Октавия
Шрифт:
– Так о чем была проповедь?
– с нехорошей улыбкой спросил он Имоджин.
– Что, простите?
– перепугалась она.
– Проснись, - сказал отец.
– Прошу прощения, я думала о другом.
– Ники хочет узнать, о чем была моя проповедь, - в голосе викария слышалось явное раздражение.
Она почувствована, что кровь прилила у нее к лицу. Все теперь смотрели на нее.
– Никодим , - шепотом подсказала Джульетта.
– А, да, - благодарно спохватилась Имоджин.
– ?Дует
Дрожащем рукой она потянулась за вином, моля Бога, чтобы гроза миновала. Ники посмотрел на часы.
– Бог ты мой, уже почти четверть третьего.
– Я пропустил час вопросов для садоводов, - сообщил викарий.
– Надеюсь, я не слишком вас утомил, - поскромничал Ники, наверняка зная, что это не так, - если у вас какие-нибудь дела, то не стесняйтесь.
– О нет, - заверила его миссис Броклхерст, - все было так увлекательно, правда, Стивен?
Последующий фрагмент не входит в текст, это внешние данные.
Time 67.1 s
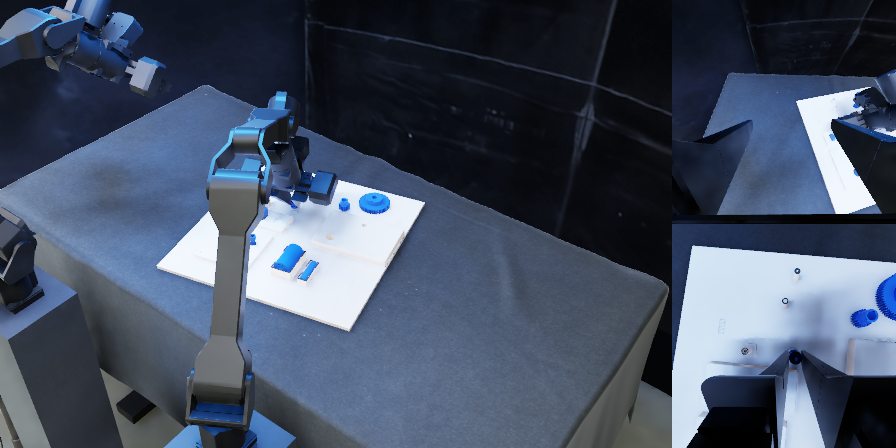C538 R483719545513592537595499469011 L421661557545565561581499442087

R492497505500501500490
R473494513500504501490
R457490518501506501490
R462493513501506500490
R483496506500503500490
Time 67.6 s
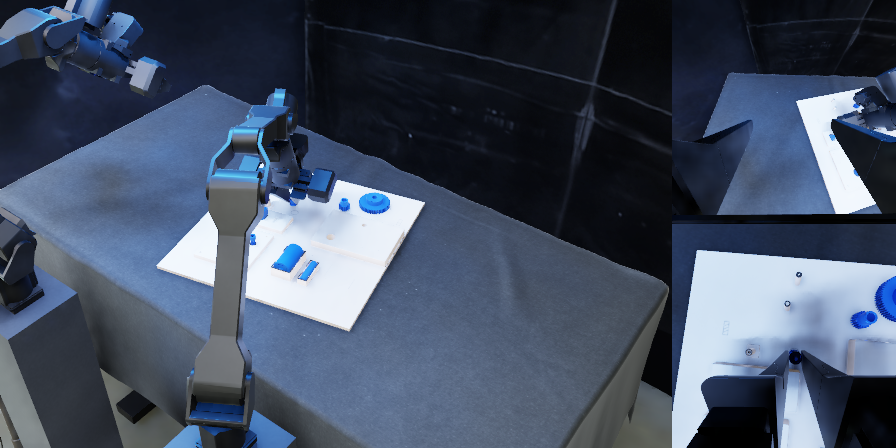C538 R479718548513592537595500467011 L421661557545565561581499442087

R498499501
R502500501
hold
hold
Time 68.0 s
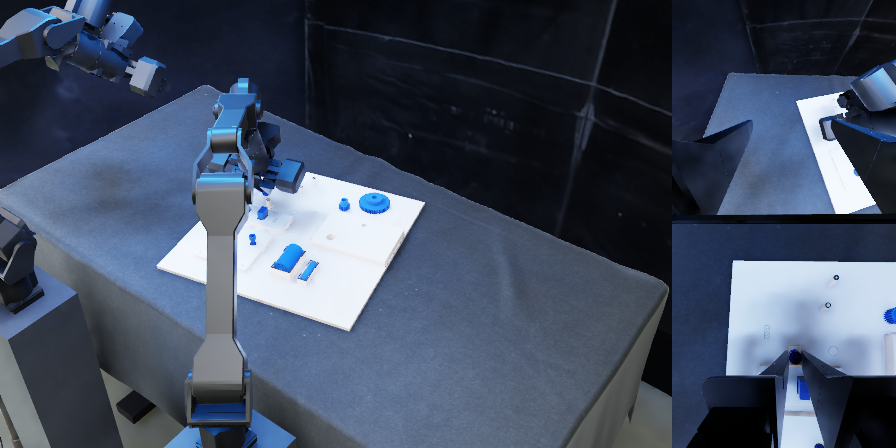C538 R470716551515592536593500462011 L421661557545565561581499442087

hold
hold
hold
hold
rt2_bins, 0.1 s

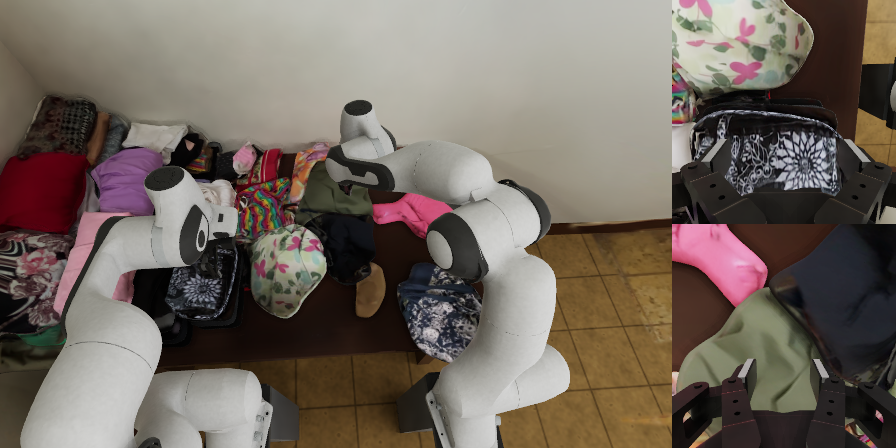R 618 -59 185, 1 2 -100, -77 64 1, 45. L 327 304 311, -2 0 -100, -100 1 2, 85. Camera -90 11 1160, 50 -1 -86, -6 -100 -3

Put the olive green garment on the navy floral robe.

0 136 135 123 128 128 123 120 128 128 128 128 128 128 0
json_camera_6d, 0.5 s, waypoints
После разговора с вами мы будем следить за Уимблдонским турниром с гораздо большим интересом.
– Мне скоро надо будет отправляться в Лондон, - сказал Ники, - но перед этим я не прочь прогуляться по торфяникам.
– При этом он еще сильнее нажал на щиколотку Имоджин.
– Я должен написать свою вечернюю проповедь, - с сожалением сказал викарий, - а в четыре часа придут за собачьим ошейником для спектакля драматического общества.
– Мне надо искупать Гомера, - сказала Джульетта.
– Вас проведет Имоджин, - предложила миссис Броклхсрст.
– Как раз на это я и надеялся, - признался Ники, улыбнувшись Имоджин.
– Зачем Имоджин выкрасила себе веки в ярко-зеленый цвет для прогулки по торфяникам?
– спросил викарий жену, помогая ей мыть посуду.
– Боюсь, она влюбилась, - предположила миссис Броклхерст.
– Ее ждут торфяники и муки, - тихо пробормотала Джульетта.
Со вчерашнего дня ветер утих, и от теплого солнца в небо поднялись поющие жаворонки. У папоротников распрямились их бледно-зеленые пальцы. Ягнята бегали взапуски и блеяли, напоминая матерям о себе.
– Похоже, папа с тобой немного не в ладах?- спросил Ники.
– Он был разочарован, что я не родилась мальчиком.
– А я этим страшно доволен.
Его рука обняла ее дюймах в шести выше талии.
– Очень, очень доволен, - повторил он, и его пальцы дотронулись до ее груди. Имоджин отпрянула: их еще было видно из дома.
– Неизвестно, кого ты больше боишься - меня или его, - сказал Ники.
– О, к вам я отношусь совсем по-другому, - возразила Имоджин, - просто раньше я никогда не имела дела со знаменитостями.
Ники рассмеялся.
– Я познакомлю тебя со многими, если ты обещаешь не увлекаться ими.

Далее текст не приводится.